Cytotoxicity of SNS at different concentrations was assayed using CytoTox 96 Non-radioactive Cytotoxicity Assay (Promega, Corp., Madison, WI) and proliferation was measured using Cell Titer96^TM Nonradioactive Cell Proliferation kit (Promega Corp., Madison, WI). Experiments were carried out according to the instructions of the manufacturer and as prescribed previously [38, 39].

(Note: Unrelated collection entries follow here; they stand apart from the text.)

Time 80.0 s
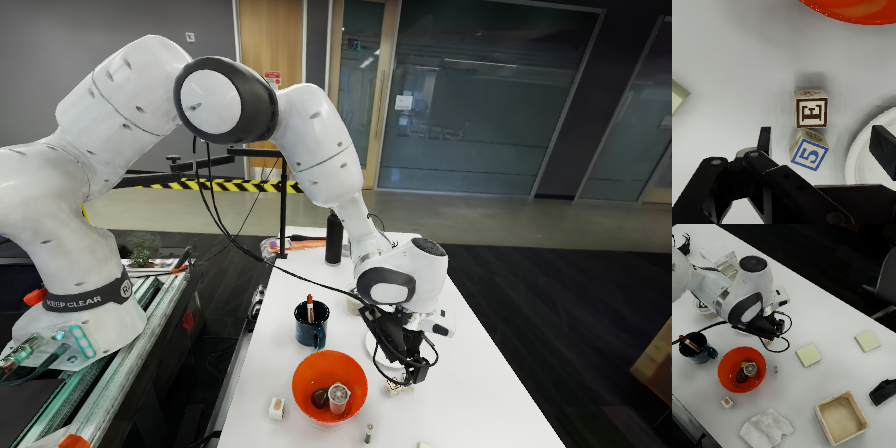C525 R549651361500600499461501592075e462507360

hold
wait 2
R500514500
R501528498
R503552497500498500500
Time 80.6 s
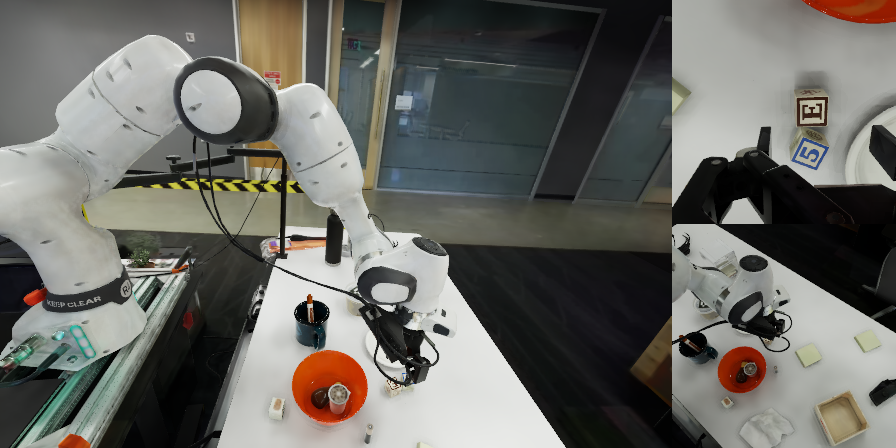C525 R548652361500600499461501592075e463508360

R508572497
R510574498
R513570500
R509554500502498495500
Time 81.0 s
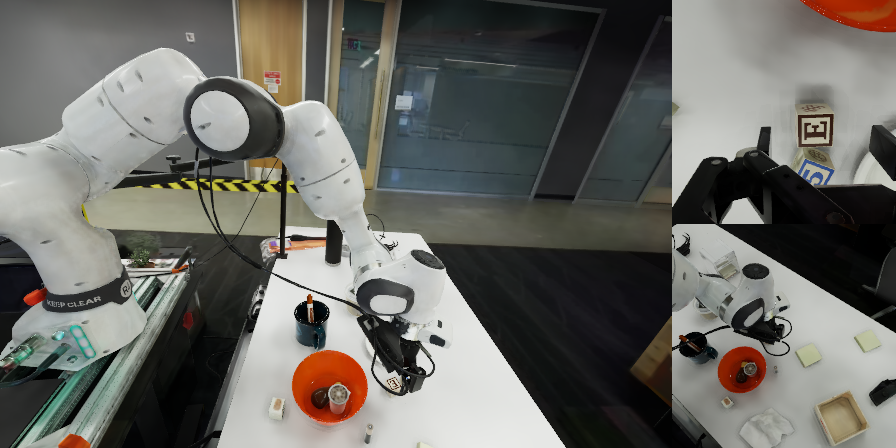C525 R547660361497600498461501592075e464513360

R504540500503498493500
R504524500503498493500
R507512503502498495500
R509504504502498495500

The HTLV-1 positive cell lines were grown in the presence or absence of the test compound and harvested at the end of the experiment and nuclear extracts were obtained as previously described [14]. Protein concentrations were determined using the Bio-Rad DC Protein Assay Kit (BioRad Laboratories, Hercules, CA), with inclusion of bovine serum albumin as a standard. For the ELISA, the 96-well plate, supplied with the kit (Roche, Mannheim, Germany), was coated with anti-p65 antibody (Santa Cruz Biotechnology Inc., Santa Cruz, CA), and the procedure was followed according to the manufacturer’s instructions. For EMSA, NF-κB consensus oligonucleotides and mutant sequences (see Table 1) were end-labeled with γ-³²P ATP, using T₄-polynucleotide kinase, and the assay was performed as described previously [14].

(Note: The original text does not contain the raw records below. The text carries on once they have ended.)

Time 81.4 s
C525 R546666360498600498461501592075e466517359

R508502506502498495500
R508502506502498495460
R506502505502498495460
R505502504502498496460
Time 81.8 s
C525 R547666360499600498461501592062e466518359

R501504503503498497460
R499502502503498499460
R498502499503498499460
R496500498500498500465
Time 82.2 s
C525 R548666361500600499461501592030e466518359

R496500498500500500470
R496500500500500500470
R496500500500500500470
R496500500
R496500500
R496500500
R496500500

Both cells treated or untreated for 96h with the test compound were collected and stored at -80°C. Total RNA was extracted from the cells using NucleoSpin RNA II kit (Macherey, Nagel). After testing different RNA concentrations and assessed their quality control, two micrograms of mRNA were reverse transcribed into first strand cDNA using One Step RT-PCR kit (Ready Mix Version) (Abgene, Promega). Reactions was conducted in 50µl volume using specific oligonucleotide primers designed to detect MMP-9 and ribosomal phosphoprotein according to conditions shown in Table 1. Ribosomal phosphoprotein (NCBI: NM_022402.2) was used to ensure equal loading.

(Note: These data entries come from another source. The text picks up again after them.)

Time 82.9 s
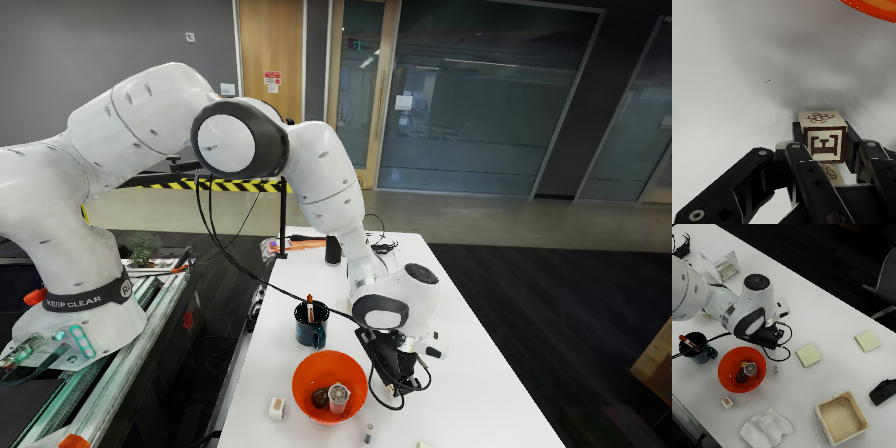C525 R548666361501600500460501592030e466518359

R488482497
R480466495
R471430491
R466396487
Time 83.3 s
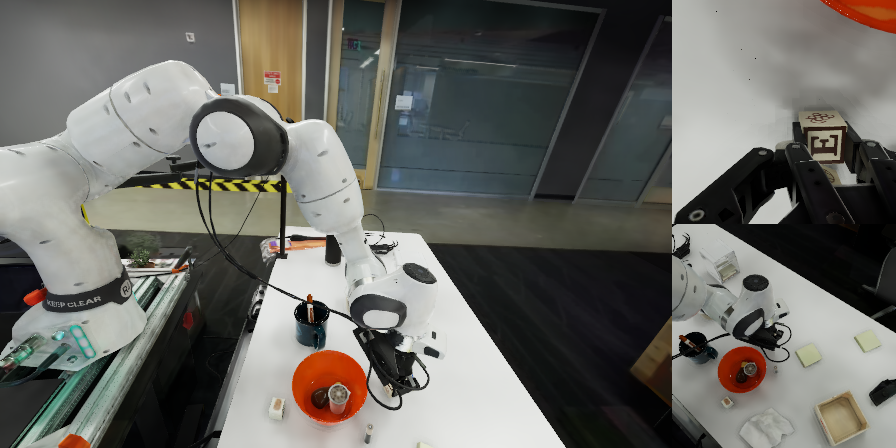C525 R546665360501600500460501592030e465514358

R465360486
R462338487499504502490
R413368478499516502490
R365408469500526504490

The HTLV-1-positive cells treated or not with test compound were lysed in a buffer containing 50mM Tris–HCl, pH 7.5, 150mM NaCl, 1% Nonidet P40, 0.5% sodium deoxycholate, 4% protease inhibitors, and 1% phosphatase inhibitors. Western blotting was conducted as prescribed previously [14]. The Primary antibodies specific to MMP-9, Tax, and GAPDH were obtained from Santa Cruz Biotechnology Inc. (Santa Cruz, CA) and horseradish peroxidase-conjugated secondary antibody were purchased from (Bio-Rad, Hercules,CA). The detection procedure of the protein bands was performed using an enhanced chemiluminescence system, and banded proteins were developed on X-Ray film using a Xomat machine (Amersham, Pharmacia, Biotech).

Cells were treated with various concentrations of SNS for three days and then starved, by removing the FBS from the growth medium, for 24 hours and treating the cells with various concentrations of the test compound. The zymography experiments were performed as previously described [14].